Object Oriented vs Functional
That is the mistake I did. I am a strong object oriented advocate and I designed our model classes (used in the store) to have properties but also methods and dynamic properties. Properties are fine, but the two others are wrong with React Flux. Properties that are calculated shouldn't be in the class because they might use logic that make the object being modified in some situation (like with date). Methods are bad for two reasons. First, no one should call them else than the Action Creators. You can hide them by having an interface but the problem is just delayed. It's delayed because if you need to clone the object, the methods won't be copied and you end up with just data without prototype methods. At the end, you want to have your stores with just plain properties and all the logic inside classes that only the Action Creator can invokes. It's simple to test, protect you to have the store or the components to invoke any logic and can be make easily immutable.
Tests
I am a strong believer of automatic tests. React helps but like any framework this can be a mess too. Since we respect the architecture and all logics are in the actions creators and business logic classes we are able to unit tests easily. It still requires some skill to have proper tests that are easily maintainable as well to create classes and methods small to have not too much to stub, but this is like any framework, not just React. Our strategy is to have > 90% coverage on action creator and business logic. We have a good coverage on classes mapping between the server contracts and our store/model classes. Store is tested to be sure information that is sent by action are stored at the right place. The priority is business logic classes, action creators, stores and components. Components are really dummy and tests are longer to test. Since we can easily see the end result on the browser, we do some minimum tests. Of course, we would like to do tests everywhere but reality is that we need to ship software at some point.
Summary
The experience with React can be frustrating. It adds a lot of overhead. Typing in a text box raise a full cycle. You also need to have a lot of boilerplate to do to for each new section that are complex (new Flux cycle). Most thing could be more easily done with just changing the UI with JQuery. However, that often lead to some more spaghetti code too. That said, we often forget that most website are not generating billion like Facebook. React is great, but not for small application.

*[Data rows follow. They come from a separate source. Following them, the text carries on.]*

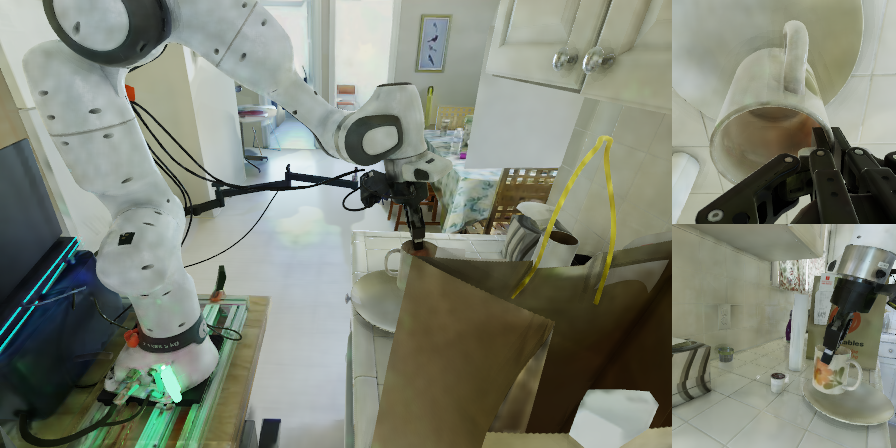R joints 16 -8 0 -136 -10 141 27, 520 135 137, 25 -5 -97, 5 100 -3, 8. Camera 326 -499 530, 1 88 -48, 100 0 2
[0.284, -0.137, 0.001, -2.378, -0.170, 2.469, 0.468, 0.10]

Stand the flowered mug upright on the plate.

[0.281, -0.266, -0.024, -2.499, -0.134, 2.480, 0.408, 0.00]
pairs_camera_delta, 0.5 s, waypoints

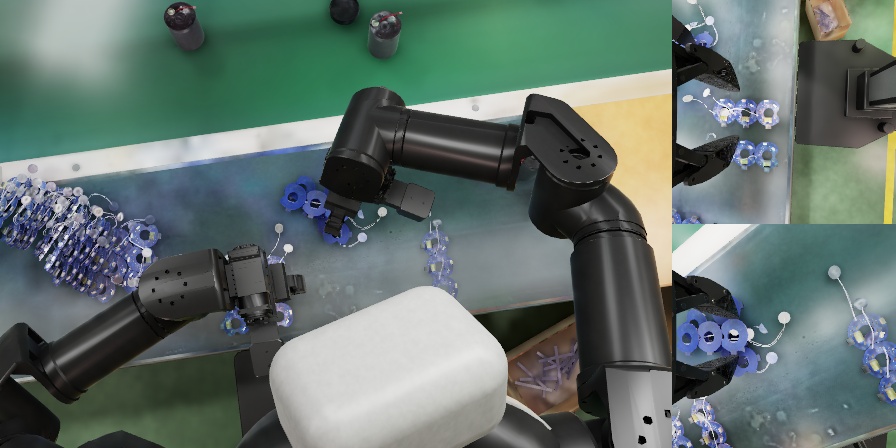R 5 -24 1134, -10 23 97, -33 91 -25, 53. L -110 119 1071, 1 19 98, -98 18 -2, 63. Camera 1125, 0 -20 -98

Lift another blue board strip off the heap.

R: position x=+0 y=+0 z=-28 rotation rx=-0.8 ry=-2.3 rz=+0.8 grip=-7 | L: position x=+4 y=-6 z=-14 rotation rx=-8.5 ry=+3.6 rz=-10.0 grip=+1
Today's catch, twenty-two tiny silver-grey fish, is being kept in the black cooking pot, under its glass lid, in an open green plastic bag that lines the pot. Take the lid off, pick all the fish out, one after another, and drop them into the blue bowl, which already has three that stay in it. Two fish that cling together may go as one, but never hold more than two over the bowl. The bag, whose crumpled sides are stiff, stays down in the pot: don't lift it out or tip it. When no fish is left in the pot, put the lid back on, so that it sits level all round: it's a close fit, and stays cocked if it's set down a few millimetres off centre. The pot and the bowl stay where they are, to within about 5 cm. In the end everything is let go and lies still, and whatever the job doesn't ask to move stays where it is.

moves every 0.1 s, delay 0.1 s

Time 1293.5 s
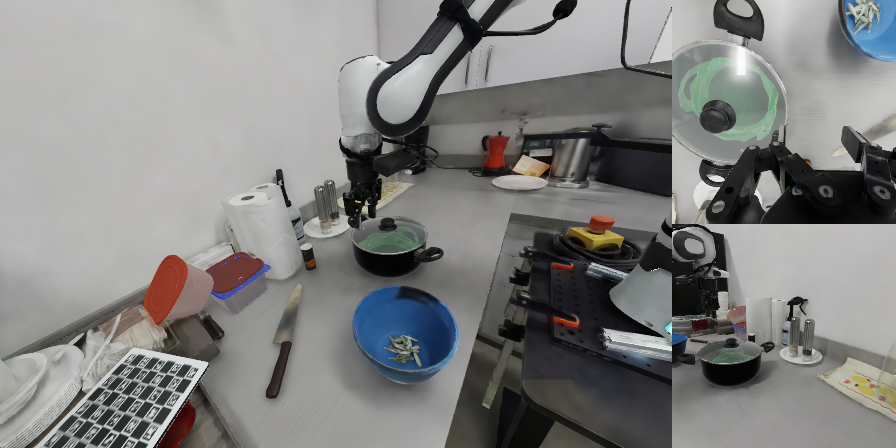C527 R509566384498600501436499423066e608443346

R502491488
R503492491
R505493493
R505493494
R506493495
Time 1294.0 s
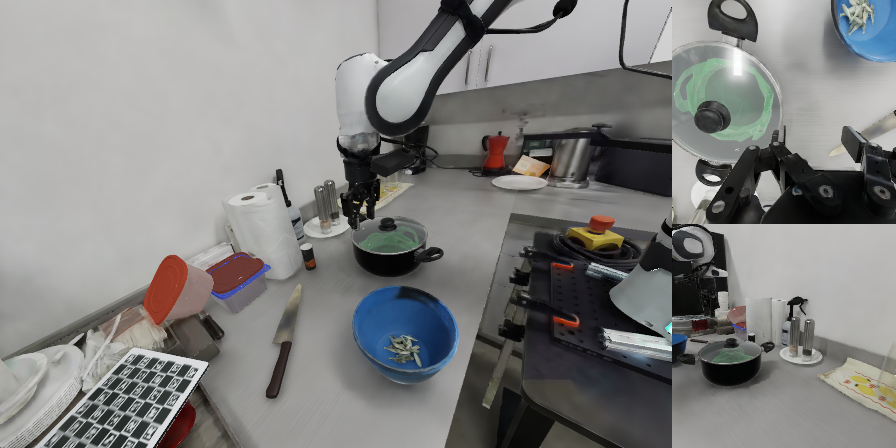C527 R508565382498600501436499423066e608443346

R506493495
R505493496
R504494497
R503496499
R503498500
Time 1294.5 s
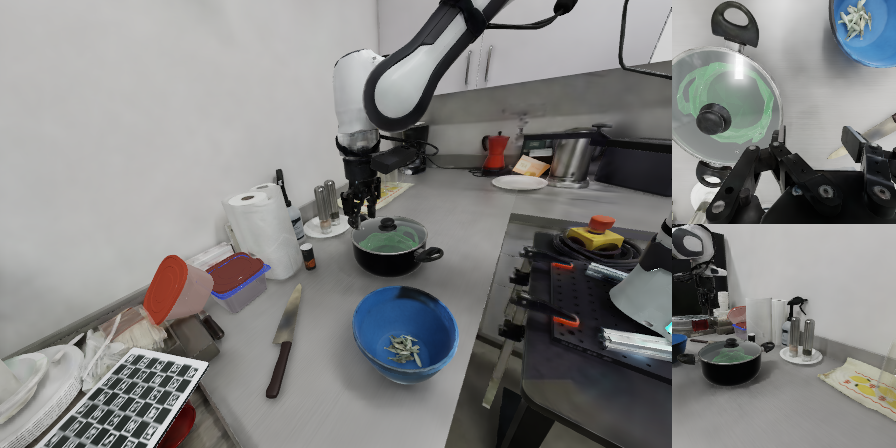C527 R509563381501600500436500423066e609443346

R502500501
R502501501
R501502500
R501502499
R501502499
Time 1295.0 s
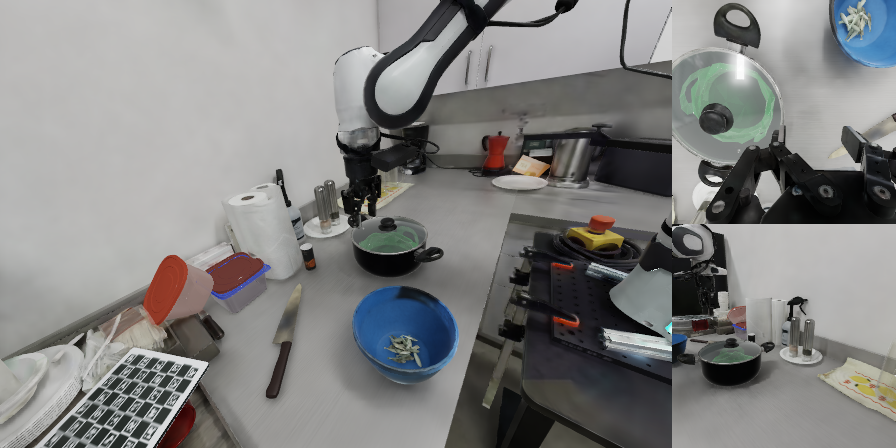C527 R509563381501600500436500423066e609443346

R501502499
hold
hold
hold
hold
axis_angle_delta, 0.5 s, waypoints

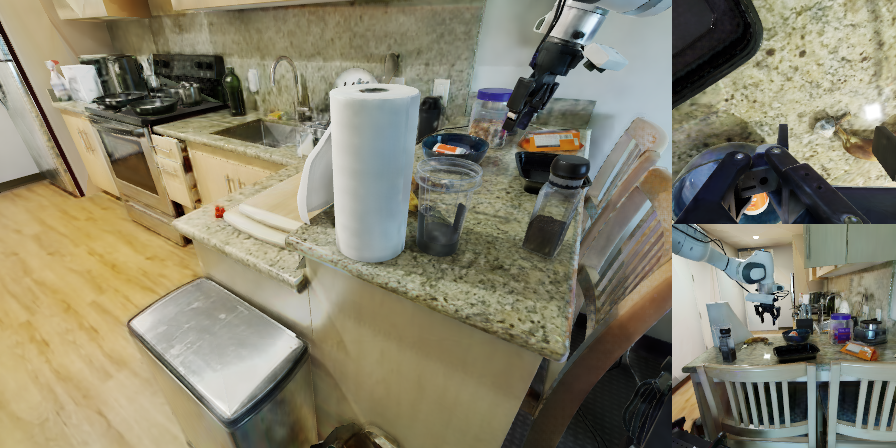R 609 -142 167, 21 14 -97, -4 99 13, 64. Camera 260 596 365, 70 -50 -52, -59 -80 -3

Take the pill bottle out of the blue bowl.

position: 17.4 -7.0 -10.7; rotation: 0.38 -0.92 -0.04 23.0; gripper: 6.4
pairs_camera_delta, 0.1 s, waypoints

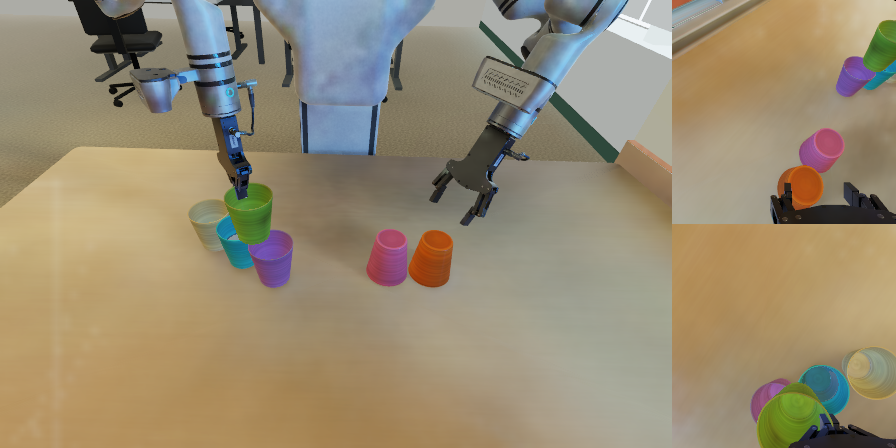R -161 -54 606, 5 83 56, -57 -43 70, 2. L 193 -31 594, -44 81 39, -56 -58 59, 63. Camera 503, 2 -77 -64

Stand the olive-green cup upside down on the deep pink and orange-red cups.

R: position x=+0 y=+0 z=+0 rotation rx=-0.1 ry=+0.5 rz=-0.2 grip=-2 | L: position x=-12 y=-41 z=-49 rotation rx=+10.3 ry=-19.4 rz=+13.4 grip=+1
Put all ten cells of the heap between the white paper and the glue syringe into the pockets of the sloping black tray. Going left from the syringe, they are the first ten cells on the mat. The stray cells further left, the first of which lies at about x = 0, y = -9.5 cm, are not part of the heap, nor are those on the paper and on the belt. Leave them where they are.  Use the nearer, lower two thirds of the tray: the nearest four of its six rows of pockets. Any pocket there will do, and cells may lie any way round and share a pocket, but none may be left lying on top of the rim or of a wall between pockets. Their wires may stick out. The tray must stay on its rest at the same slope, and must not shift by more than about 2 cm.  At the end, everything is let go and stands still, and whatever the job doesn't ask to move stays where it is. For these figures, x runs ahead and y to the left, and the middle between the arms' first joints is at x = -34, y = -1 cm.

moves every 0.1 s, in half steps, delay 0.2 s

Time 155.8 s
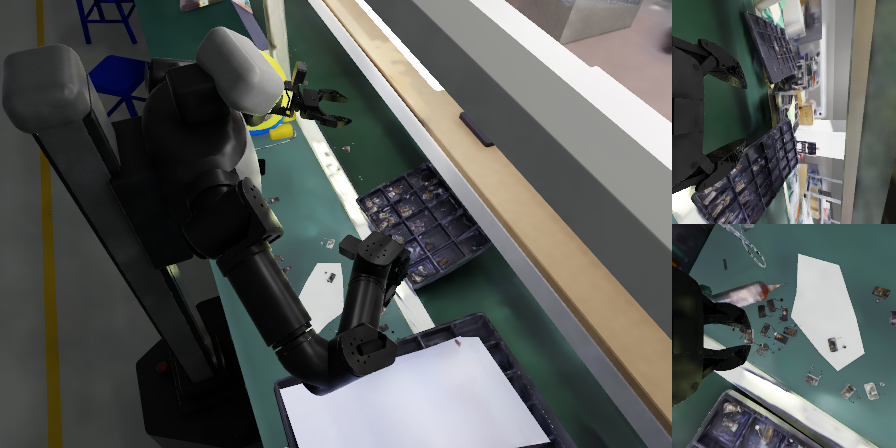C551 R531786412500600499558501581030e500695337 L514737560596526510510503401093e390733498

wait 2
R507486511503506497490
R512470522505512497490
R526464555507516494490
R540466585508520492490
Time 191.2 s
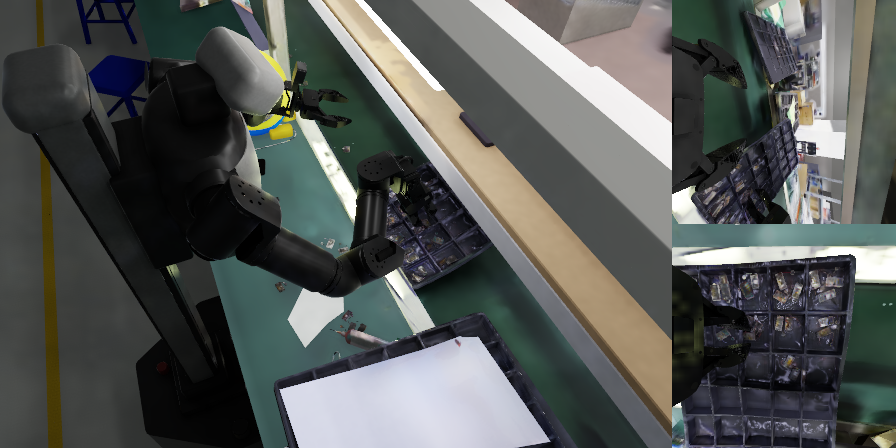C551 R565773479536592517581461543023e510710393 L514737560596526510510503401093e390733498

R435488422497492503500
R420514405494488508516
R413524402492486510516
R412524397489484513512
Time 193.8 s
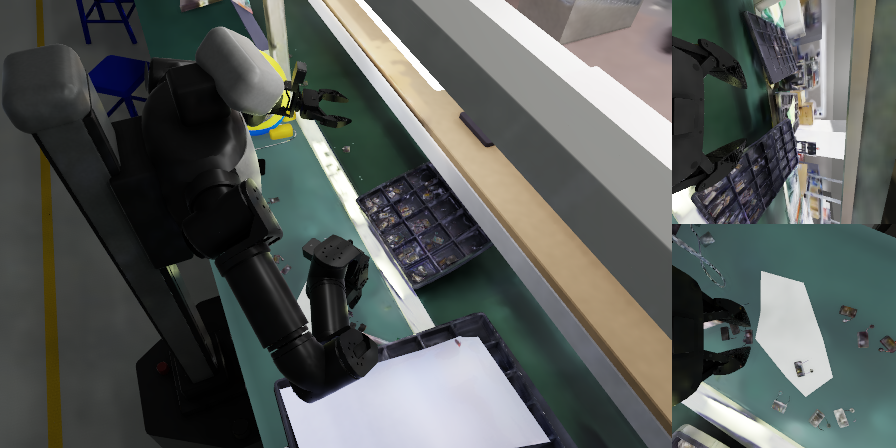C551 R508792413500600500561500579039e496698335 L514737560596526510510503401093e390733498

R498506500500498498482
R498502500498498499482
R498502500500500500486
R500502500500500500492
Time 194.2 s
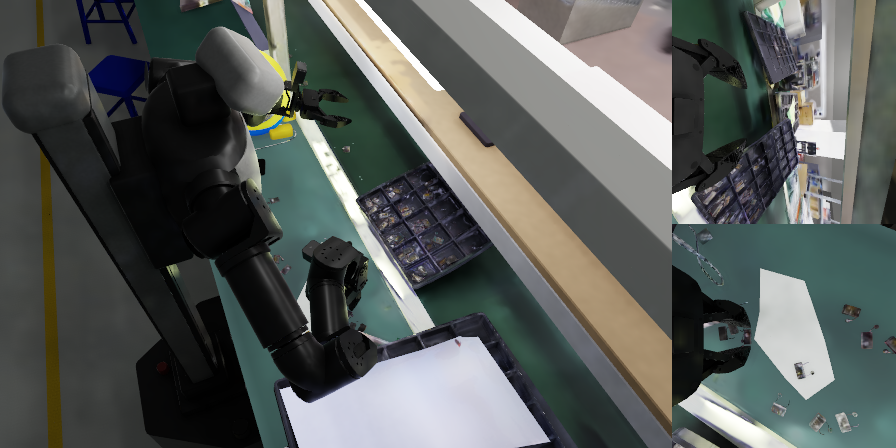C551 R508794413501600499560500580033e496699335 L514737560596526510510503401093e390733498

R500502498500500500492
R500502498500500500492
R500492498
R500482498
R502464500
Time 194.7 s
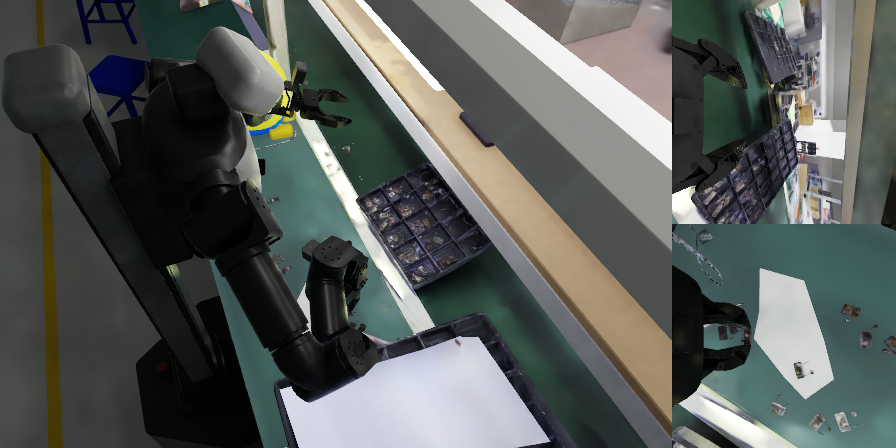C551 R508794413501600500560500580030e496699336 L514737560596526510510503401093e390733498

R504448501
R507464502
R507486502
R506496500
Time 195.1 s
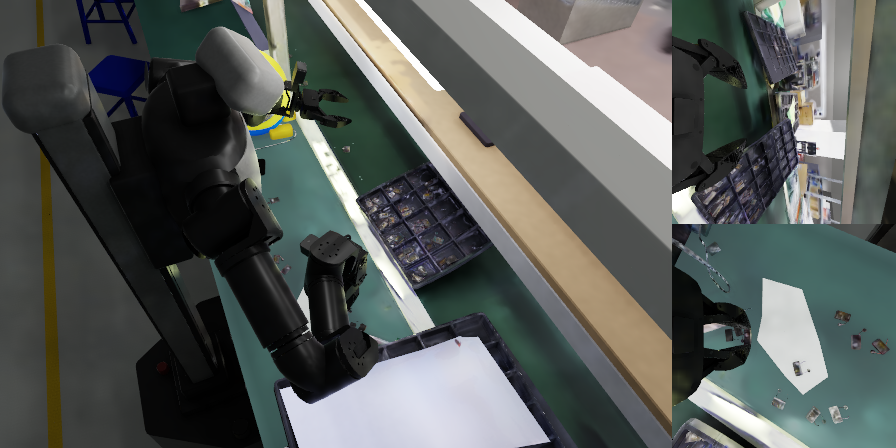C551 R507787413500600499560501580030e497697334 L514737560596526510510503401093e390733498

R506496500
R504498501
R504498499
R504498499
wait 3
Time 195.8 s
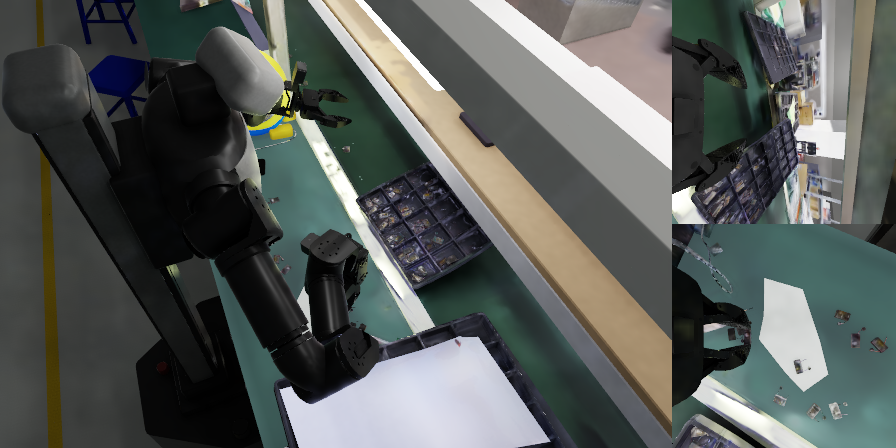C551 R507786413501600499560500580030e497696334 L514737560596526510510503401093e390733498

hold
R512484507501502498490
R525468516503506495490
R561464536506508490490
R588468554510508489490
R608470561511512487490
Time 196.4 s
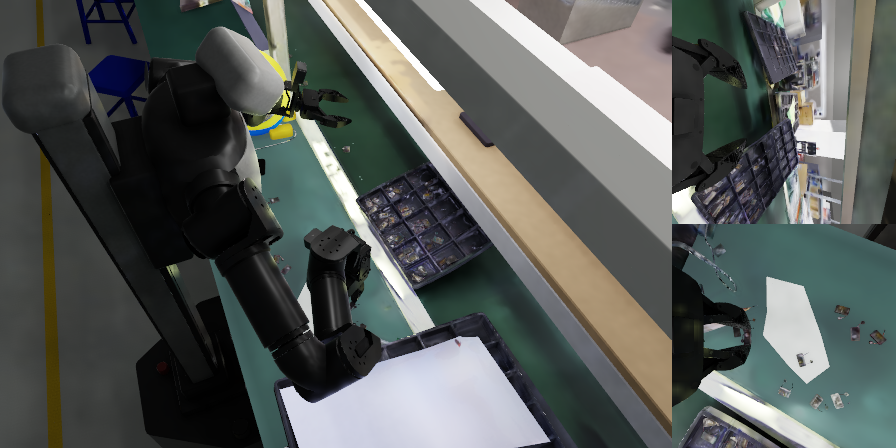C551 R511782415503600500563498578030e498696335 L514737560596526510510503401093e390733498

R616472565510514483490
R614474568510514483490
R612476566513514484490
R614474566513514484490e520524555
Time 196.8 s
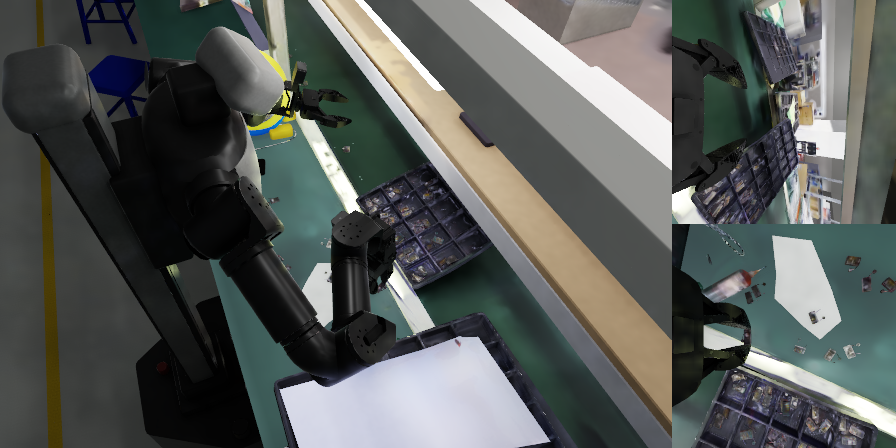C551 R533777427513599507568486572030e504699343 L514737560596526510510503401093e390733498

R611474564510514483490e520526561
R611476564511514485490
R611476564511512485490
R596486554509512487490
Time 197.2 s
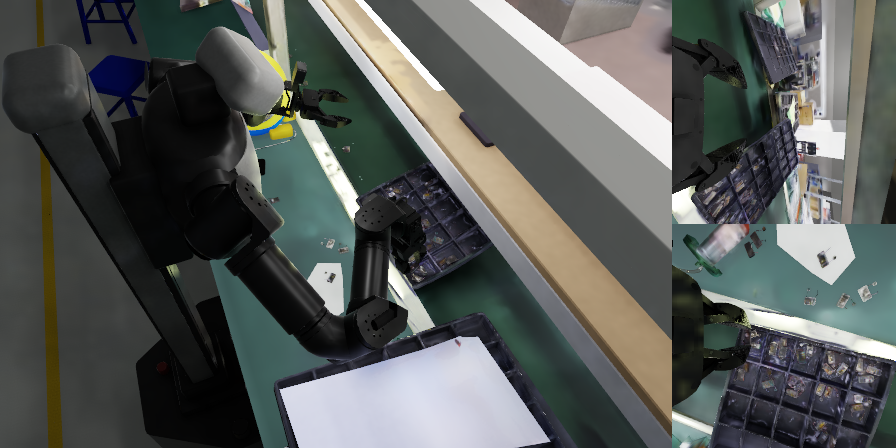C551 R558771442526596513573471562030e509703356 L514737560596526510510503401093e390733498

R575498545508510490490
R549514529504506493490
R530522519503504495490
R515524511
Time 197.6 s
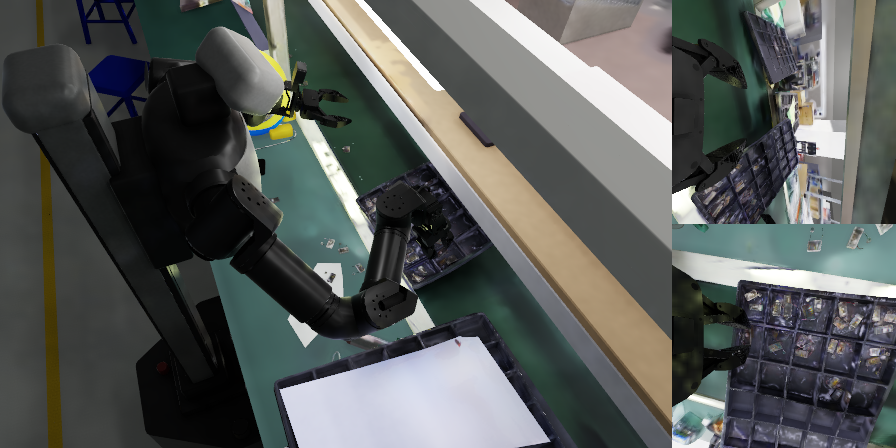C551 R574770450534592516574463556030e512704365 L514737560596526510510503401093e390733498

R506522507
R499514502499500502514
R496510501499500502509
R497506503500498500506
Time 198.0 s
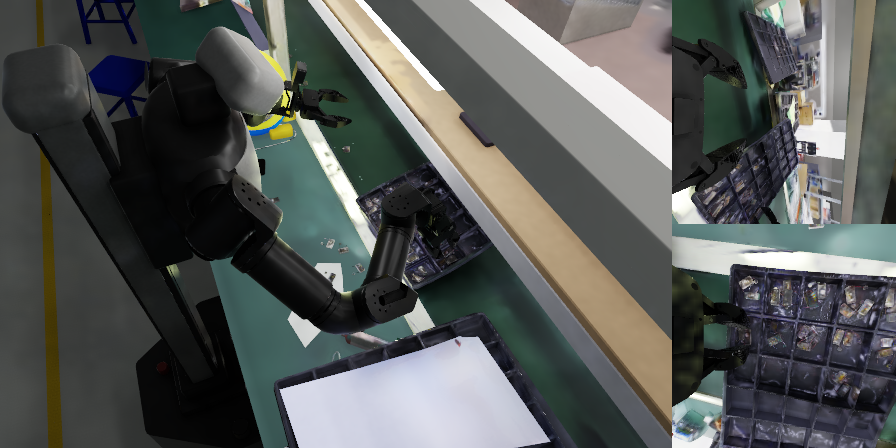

Not for small intranet website. It's good for intensive UI that change a lot with different kind of source. I also find that the time to get started with React is higher than just doing plain TypeScript with JQuery, that most people know. The integration of React in this new page was good, even if the rest of the application wasn't React. This is a great news if you have a legacy software and you want to modernize it slowly. React and its different application architectures (Flux models) help to have good practice of dividing your software, but any good architect can also divide an application with any technologies. I understand why it's popular with the virtual DOM, but like I said, most website doesn't need to have a high frequency updates.